Probesets targeting individual exons can be further grouped into ‘transcript clusters’ and gene-level expression estimates can be obtained by considering all probes comprising a transcript cluster. The content of the exon array includes well-characterized genes as well as more speculative regions of transcription. Thus, it can potentially provide evidence for novel transcripts in more exploratory experimental designs. Depending on the level of evidence supporting the existence of a particular exon, the probesets are categorized as ‘core’ (annotated by RefSeq), ‘extended’ (mRNA evidence) or ‘full’ (bioinformatic prediction). The list of extended probesets comprises those annotated as ‘core’ or ‘extended’ and the list of full probesets includes ‘core’, ‘extended’ and ‘full’. The analysis at exon or gene level can be restricted to any level of evidence as appropriate for the study.

While the exon array can be used to analyse differential gene expressions in exactly the same way as traditional Affymetrix arrays, it has the advantage of simultaneously providing data at the exon level. Exon-level data can be used to investigate splicing events, which determine how individual exons are joined together to form a mature mRNA transcript. Many genes exist as different isoforms, where the exons at the gene locus are combined in different ways to generate multiple forms of the gene. For example, a cassette exon can give rise to two possible transcripts—one form including the exon and the other where it is ‘spliced out’ or skipped. There are many variations of splicing events and they can be combined together to generate a diverse set of transcripts. Alternative usage of 3′ sites, in particular, has implications for the earlier 3′ array design as shorter isoforms of a gene may not be detected, resulting in an incomplete estimate of gene expression.

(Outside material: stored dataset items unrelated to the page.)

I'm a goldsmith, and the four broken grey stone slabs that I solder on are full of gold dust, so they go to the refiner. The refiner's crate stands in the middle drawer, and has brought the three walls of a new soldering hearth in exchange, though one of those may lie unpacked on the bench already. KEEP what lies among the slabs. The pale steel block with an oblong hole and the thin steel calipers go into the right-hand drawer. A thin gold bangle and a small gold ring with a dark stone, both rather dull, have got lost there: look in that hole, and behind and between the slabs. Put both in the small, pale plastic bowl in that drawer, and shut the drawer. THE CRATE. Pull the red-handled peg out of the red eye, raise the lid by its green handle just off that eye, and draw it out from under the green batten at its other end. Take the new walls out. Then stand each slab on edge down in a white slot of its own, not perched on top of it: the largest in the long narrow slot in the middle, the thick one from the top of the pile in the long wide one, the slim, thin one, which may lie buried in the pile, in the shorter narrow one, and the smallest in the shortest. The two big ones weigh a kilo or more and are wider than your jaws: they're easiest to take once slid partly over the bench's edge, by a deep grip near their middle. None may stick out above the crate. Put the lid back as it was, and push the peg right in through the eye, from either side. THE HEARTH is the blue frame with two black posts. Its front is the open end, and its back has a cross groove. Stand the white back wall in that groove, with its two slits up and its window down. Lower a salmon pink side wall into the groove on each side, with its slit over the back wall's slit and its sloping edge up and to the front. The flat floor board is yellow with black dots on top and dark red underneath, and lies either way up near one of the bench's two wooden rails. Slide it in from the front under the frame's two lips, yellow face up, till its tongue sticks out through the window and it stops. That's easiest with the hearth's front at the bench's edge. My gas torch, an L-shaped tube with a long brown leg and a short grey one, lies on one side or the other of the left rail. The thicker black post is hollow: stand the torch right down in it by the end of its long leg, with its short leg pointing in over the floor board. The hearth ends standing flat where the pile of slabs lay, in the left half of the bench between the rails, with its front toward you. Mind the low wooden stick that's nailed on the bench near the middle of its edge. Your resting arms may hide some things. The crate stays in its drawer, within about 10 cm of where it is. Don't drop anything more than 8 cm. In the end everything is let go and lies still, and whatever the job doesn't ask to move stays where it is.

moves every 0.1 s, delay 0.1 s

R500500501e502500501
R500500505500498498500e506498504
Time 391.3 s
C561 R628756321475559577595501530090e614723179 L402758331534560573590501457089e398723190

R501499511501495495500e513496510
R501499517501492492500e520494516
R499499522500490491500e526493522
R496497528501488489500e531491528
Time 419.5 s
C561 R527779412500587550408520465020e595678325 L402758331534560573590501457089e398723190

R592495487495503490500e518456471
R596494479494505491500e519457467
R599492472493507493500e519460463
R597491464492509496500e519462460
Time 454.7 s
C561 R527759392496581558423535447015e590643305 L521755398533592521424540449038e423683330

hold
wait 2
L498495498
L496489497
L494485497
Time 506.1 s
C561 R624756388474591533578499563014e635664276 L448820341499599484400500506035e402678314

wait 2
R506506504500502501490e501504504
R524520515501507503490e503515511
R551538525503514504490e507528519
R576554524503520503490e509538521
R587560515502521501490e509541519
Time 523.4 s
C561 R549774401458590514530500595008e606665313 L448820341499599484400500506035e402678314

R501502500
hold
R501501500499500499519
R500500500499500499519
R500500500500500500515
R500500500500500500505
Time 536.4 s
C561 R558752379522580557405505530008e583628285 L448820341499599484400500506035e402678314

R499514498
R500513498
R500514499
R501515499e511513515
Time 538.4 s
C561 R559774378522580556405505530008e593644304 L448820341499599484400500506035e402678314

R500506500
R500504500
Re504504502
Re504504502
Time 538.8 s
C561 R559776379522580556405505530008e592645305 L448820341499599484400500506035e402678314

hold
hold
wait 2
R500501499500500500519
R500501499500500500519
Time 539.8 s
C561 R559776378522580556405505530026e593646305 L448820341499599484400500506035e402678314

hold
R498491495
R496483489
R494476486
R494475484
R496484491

Splicing is a highly regulated process and the idea that aberrant splicing could underlie many diseases is a very active area of research. The ability to investigate splicing on a genome-wide scale using the exon array is an exciting prospect. However, as is often the case with such developments, new challenges in terms of data analysis and interpretation can also arise. I will demonstrate the use of Affymetrix power tools (APT) [2] and R statistical software [3] to process and analyse data from the exon array platform. In particular, I will focus on data processing and filtering steps necessary before running a splicing analysis and briefly discuss ways to visualize and interpret the results. It is important to note that the methods presented here are just one way of approaching exon array data and many other tools and software packages are available or are under development in this fast-moving field.

Tools for exon array data analysis

APT is a suite of tools developed by Affymetrix for processing and analysing data from any GeneChip® array and can be obtained from http://www.affymetrix.com/partners_programs/programs/developer/tools/powertools.affx#1_2.

Standard processing of exon array data can be performed in APT with basic command line knowledge but there is also scope for more advanced users to adjust various parameters as well.

The R Statistical Software Package is a powerful, open-source environment for statistical data analysis and visualisation. It is available from http://www.r-project.org/.

To demonstrate the use of APT and R to analyse exon array data, I will use a publicly available data set that used this platform to investigate splicing in high and low hypoxia cancer samples [4]. The data are available from the Gene expression omnibus (GEO) [5] website http://www.ncbi.nlm.nih.gov/geo/ by searching for the data set accession number (GSE18300)—the record gives full information on the study and access to the raw data files, which can be downloaded and used to try out the methods presented. APT has a web forum for users and there is extensive documentation as well as a mailing list for R—these are very useful places to search if encountering any problems using the software.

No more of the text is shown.